KGFF
- Shawnee, Oklahoma; United States;
- Broadcast area: Oklahoma City Metroplex
- Frequency: 1450 kHz
- Branding: KGFF 100.9/1450

Programming
- Format: Classic hits

Ownership
- Owner: Citizen Potawatomi Nation

History
- First air date: 1927

Technical information
- Licensing authority: FCC
- Facility ID: 28152
- Class: C
- Power: 1,000 watts (Daytime) 1,000 watts (Nighttime)
- Translator: 100.9 K265FE (Shawnee)

Links
- Public license information: Public file; LMS;
- Webcast: Listen Live
- Website: kgff.com

= KGFF =

KGFF (1450 AM) is a radio station licensed to serve Shawnee, Oklahoma, and is owned by the Citizen Potawatomi Nation.

==History==
The station has operated under varying ownership, but on the same frequency and using the same call letters for the last 75 years.

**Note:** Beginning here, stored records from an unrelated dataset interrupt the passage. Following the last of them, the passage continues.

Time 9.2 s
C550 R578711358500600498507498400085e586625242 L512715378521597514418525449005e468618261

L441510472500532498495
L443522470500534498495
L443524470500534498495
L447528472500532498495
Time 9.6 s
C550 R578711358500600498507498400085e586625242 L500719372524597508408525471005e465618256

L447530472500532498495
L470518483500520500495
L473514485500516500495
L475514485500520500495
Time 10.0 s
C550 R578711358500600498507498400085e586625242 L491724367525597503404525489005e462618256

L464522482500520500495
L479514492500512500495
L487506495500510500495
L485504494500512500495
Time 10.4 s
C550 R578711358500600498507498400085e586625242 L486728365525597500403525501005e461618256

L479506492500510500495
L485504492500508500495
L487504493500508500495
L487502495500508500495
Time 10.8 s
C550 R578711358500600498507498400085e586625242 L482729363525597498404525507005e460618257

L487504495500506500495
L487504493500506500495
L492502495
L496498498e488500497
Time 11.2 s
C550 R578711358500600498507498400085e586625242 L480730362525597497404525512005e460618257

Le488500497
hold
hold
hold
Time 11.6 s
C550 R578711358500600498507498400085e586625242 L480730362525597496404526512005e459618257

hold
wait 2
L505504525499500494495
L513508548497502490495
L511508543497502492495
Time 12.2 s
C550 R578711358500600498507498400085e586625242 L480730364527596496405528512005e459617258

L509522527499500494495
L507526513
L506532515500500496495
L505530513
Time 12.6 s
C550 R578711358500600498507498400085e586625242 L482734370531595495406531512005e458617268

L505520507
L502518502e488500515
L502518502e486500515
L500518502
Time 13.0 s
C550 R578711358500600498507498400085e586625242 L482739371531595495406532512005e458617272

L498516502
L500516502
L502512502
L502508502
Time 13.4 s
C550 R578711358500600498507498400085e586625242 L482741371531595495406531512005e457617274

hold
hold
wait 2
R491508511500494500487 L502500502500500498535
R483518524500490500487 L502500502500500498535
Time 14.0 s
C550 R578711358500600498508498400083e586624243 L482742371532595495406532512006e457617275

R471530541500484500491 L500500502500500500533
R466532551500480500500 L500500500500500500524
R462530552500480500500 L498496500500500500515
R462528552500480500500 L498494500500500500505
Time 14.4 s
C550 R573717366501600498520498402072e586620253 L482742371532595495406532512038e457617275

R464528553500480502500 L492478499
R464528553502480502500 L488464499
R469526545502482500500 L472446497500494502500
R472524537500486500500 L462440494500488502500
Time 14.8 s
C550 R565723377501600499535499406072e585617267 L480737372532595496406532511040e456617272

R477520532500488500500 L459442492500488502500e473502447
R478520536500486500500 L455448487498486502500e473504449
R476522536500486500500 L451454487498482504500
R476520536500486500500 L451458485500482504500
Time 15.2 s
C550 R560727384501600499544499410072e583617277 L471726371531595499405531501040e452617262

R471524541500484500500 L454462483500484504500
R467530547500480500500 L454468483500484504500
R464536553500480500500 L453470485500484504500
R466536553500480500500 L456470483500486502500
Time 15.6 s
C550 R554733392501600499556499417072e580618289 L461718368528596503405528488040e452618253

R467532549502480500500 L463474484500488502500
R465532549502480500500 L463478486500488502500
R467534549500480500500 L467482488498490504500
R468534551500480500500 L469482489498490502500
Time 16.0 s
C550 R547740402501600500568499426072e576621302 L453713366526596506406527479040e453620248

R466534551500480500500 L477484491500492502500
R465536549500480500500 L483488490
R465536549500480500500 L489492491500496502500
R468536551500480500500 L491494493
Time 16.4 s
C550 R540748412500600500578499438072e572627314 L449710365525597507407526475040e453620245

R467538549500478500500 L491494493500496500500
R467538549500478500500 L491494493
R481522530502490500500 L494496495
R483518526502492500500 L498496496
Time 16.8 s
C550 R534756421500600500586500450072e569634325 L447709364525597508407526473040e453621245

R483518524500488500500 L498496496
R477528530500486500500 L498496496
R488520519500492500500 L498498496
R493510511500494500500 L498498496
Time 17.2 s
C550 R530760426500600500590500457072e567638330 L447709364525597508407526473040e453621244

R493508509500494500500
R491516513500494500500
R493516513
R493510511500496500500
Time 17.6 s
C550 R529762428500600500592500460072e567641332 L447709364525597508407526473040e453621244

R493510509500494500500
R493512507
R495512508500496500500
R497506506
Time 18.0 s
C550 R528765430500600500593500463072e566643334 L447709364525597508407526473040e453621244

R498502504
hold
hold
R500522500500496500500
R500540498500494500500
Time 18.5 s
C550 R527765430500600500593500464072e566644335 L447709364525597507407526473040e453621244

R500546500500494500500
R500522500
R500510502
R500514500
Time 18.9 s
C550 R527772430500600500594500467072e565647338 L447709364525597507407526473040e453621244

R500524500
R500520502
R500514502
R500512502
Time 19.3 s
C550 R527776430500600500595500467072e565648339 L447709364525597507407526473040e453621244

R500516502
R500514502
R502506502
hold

KGFF was a charter member of the Oklahoma Network when it was formed in 1937.

==Programming==
1960s, '70s & '80s Pop/Rock are in regular airplay rotation.

==FM Translator==
KGFF is also broadcast on the following FM translator:

Broadcast translator for KGFF
| Call sign | Frequency | City of license | FID | ERP (W) | HAAT | Class | FCC info |
|---|---|---|---|---|---|---|---|
| K265FE | 100.9 FM | Shawnee, Oklahoma | 156312 | 150 | 113 m (371 ft) | D | LMS |

==Office Location==
KGFF is located at 1570 Gordon Cooper Dr in Shawnee. The air line is 405-273-1450.